Amid all the Navalny news yesterday, I decided to hold off posting my latest Russia! Magazine column, “Pussy Riots on Film.” This week  I review Maxim Pozdorovkin’s and Mike Lerner’s HBO documentary Pussy Riot: A Punk PrayerHere’s a trailer followed by my opening paragraphs:

About two-thirds of the way through Maxim Pozdorovkin’s and Mike Lerner’s documentary Pussy Riot: A Punk Prayer, the judge Marina Syrova scolds the courtroom. “People, let me remind you, this isn’t a theater.” Maria Alyokhina, Nadezhda Tolokonnikova, and Ekaterina Samutsevich were delivering their closing statements to resounding applause. Judge Syrova’s denial was really an affirmation. The trial was theater. In fact everything about Pussy Riot was theatrics, from their impromptu performances to their demeanor in court. The three young women weren’t the only performers. The defense and prosecution, Tolokonnikova’s husband Pyotr, the media, the adherents and detractors, and Pussy Riot’s international supporters, which included such legendary celebrities as Yoko Ono and Madonna, all played their roles in this drama. And so did Syrova. There she was on my TV screen serving as one of the antagonists in a film where three balaclava wearing feminists played the leading ladies.
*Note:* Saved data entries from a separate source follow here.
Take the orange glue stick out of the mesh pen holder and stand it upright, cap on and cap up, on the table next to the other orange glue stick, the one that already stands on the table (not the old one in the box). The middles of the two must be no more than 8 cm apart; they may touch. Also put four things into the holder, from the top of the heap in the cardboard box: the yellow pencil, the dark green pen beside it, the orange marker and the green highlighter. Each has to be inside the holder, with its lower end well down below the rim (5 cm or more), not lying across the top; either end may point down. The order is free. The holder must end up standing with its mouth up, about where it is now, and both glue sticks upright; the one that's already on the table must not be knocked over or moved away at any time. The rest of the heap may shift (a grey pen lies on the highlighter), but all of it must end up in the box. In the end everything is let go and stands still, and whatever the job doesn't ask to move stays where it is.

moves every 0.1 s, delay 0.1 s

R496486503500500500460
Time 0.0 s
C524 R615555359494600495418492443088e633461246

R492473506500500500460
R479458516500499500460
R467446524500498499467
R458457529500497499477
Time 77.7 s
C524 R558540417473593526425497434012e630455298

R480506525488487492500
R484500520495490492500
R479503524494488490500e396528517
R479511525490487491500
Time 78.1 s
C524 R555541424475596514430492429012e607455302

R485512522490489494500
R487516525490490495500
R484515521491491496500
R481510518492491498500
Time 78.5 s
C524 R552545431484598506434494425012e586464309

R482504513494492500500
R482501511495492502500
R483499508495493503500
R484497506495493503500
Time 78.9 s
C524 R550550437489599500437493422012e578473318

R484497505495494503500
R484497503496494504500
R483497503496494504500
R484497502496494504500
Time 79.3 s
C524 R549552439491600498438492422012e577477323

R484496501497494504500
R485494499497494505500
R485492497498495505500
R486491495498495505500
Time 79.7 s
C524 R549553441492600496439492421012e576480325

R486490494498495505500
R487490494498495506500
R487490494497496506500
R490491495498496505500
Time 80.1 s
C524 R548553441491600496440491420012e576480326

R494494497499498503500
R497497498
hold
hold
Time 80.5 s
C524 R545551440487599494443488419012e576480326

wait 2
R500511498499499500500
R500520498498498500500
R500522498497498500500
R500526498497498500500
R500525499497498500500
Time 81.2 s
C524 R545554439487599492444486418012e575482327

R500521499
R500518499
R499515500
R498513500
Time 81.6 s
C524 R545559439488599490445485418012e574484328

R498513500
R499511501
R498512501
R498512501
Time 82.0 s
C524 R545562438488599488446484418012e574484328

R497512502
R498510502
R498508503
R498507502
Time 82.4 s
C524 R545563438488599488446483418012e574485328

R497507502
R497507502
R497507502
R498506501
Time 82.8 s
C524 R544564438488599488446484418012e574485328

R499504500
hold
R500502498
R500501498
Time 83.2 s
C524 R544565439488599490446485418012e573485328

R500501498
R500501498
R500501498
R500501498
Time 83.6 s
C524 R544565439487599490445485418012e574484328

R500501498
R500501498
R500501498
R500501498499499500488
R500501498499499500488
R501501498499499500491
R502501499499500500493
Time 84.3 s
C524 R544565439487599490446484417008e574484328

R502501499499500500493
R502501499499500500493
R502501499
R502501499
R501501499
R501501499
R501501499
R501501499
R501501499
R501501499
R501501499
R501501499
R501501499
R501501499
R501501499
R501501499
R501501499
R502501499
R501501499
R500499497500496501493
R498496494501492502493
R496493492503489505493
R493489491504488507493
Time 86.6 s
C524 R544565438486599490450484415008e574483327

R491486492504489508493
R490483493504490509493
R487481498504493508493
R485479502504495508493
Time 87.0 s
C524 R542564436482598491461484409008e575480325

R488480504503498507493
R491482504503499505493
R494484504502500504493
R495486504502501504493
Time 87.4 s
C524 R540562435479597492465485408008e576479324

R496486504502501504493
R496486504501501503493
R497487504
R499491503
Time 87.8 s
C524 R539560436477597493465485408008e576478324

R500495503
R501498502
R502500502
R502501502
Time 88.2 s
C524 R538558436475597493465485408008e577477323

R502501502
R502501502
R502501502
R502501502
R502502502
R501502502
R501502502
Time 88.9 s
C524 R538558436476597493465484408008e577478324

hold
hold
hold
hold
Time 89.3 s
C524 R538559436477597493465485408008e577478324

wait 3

Pussy Riot: A Punk Prayer is a good film. It’s an excellent primer for laymen unfamiliar with the Pussy Riot story. The documentary also gives something to those who followed the case. By allowing the narrative to unfold through the voices of its participants—Tolokonnikova, Alyokhina, Samutsevich, their parents, their lawyers, Russian Orthodox patriots, etc — even the initiated viewer is treated to a good look into the personalities around the Pussy Riot phenomenon. From the disparate voices of their characters, Prozdorovkin and Lerner managed to craft a consumable narrative. Unfortunately lost in the simplicity are the real politics of Pussy Riot, especially their feminism, and the larger political context in which the group operates. In the end, Pussy Riot and their collective’s message is muted by the film’s effort to weave individual stories about Tolokonnikova, Alyokhina, Samutsevich. While these three young women come across principled, poised, and provoking, in making the film mostly about them, Prozdorovkin and Lerner allow little screen time for Pussy Riot as a radical leftwing political art project. Ultimately, their “punk prayer” is framed as individual communions rather than a collective lament to the Holy Mother.